One or Two Snakes

xoxoxoBruce • Oct 17, 2013 2:23 am
You might take notice which your health care providers use. ;)
orthodoc • Oct 17, 2013 7:27 am
:facepalm:
Happy Monkey • Oct 17, 2013 10:23 am
Details
cellarolson • Oct 17, 2013 12:30 pm
hehe...clever
xoxoxoBruce • Oct 17, 2013 7:39 pm
In a survey of 242 healthcare logos (reported in his 1992 book The Golden Wand of Medicine), Walter Friedlander found that 62 percent of professional associations used the rod of Asclepius, while 76 percent of commercial organizations used the caduceus.


link
sexobon • Oct 17, 2013 10:01 pm
[SIZE="5"]Don't do it for money. Do it for the sheer
pleasure of taking things apart and putting
them back together again.[/SIZE]

[ATTACH]45713[/ATTACH]
orthodoc • Oct 17, 2013 10:02 pm
Or for the pleasure of keeping things together in the first place.

But do it for the sheer pleasure.
xoxoxoBruce • Oct 17, 2013 10:28 pm
In the doctoring business, there's doctoring, then there's the business.
Sometimes the business will screw the people they use, as often as the customers.

The music business has a similar problem.
orthodoc • Oct 17, 2013 10:38 pm
xoxoxoBruce;880659 wrote:

Sometimes the business will screw the people they use, as often as the customers.


This.

At this point, my husband is thrilled at the idea of going to underserviced countries with a team from one university or another, and providing care to people who don't otherwise have it. He has always felt obligated to stay home, stay safe, and keep earning money, because his first priority was to provide for his family and not do risky things that might compromise that. Now he feels like he can do the things that we all went into medicine for, in the beginning.
sexobon • Oct 17, 2013 10:38 pm
@xoB,

So you're saying that both professions have a reputation for giving people the business.
xoxoxoBruce • Oct 17, 2013 10:41 pm
No, in both cases I'm separating the profession from the business. You know, those evil MBA types we've been warned about.
orthodoc • Oct 17, 2013 10:43 pm
Doctors are notoriously terrible businesspeople. It's not what we trained to do; the business-oriented among us are the minority. These days, businesses hire doctors and use them up, throw them out, and look for fresh meat. I'd say business tends to give people (patients) the business.
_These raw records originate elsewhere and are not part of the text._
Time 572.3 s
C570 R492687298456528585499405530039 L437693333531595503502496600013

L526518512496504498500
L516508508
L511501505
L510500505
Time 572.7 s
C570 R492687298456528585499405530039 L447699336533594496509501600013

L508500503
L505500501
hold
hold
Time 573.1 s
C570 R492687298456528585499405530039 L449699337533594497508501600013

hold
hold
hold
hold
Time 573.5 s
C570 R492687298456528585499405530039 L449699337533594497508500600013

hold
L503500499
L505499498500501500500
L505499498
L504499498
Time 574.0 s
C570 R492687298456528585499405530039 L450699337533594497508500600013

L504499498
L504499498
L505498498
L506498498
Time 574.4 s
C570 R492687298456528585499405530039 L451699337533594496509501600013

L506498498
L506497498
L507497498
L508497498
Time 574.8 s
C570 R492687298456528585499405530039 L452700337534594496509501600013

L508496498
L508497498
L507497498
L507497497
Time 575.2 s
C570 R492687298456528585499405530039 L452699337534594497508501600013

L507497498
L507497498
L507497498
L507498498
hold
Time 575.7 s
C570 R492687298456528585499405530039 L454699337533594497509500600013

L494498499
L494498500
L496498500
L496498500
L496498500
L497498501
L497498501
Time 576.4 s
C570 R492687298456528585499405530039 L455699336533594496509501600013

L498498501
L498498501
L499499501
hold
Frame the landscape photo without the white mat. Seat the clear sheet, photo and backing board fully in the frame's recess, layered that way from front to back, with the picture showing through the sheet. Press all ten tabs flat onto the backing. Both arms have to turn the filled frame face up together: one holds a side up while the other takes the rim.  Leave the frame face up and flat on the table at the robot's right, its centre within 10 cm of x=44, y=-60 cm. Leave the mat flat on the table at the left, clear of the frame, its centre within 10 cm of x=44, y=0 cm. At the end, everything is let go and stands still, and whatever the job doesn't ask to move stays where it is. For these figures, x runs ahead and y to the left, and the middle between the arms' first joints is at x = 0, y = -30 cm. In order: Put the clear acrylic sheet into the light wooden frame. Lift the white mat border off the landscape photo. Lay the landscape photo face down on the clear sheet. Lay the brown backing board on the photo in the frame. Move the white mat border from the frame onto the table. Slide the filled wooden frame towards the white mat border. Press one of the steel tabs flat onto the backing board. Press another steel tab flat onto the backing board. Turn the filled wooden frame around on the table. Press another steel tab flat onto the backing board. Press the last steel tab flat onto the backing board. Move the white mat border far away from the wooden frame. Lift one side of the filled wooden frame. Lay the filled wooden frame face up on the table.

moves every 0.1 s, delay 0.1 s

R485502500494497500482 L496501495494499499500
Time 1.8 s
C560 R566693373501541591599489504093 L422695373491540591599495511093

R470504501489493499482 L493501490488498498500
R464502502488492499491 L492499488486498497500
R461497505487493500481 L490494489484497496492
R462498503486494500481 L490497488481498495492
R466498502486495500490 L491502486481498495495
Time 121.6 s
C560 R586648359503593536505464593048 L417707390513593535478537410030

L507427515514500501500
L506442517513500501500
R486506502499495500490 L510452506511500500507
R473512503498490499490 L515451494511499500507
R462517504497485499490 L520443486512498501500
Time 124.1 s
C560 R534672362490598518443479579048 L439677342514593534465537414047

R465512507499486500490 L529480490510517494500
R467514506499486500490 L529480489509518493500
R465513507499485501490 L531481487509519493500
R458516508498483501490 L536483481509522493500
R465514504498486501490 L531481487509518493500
God knows my experience working under a non-physician 'manager' was worse than the zombie apocalypse.
orthodoc • Oct 17, 2013 10:45 pm
And .... I want to know how you guys post without your little green light being on, without showing that you're logged in. I've looked at the profile options and it's not there. So dish, guys.
Pete Zicato • Oct 17, 2013 10:46 pm
That sounds kind of familiar. Now where did I hear that.
sexobon • Oct 17, 2013 11:06 pm
orthodoc;880667 wrote:
And .... I want to know how you guys post without your little green light being on ...

Green lights? You see green lights? I thought they were red lights. OMG! I just found out I'm red/green color blind! Look what you've done.
orthodoc • Oct 17, 2013 11:13 pm
OMG! Maybe I'm the one who's red/green color blind ...

[COLOR="LemonChiffon"]I still want to know, sexobon. Come clean ... [/COLOR]
sexobon • Oct 17, 2013 11:28 pm
It's in the User CP. I don't know how you missed it when you looked before, it's not like it's invisible or something.
orthodoc • Oct 17, 2013 11:43 pm
:facepalm:

thank you, obi-wan.
glatt • Oct 18, 2013 8:35 am
orthodoc;880662 wrote:
At this point, my husband is thrilled at the idea of going to underserviced countries with a team from one university or another, and providing care to people who don't otherwise have it. He has always felt obligated to stay home, stay safe, and keep earning money, because his first priority was to provide for his family and not do risky things that might compromise that. Now he feels like he can do the things that we all went into medicine for, in the beginning.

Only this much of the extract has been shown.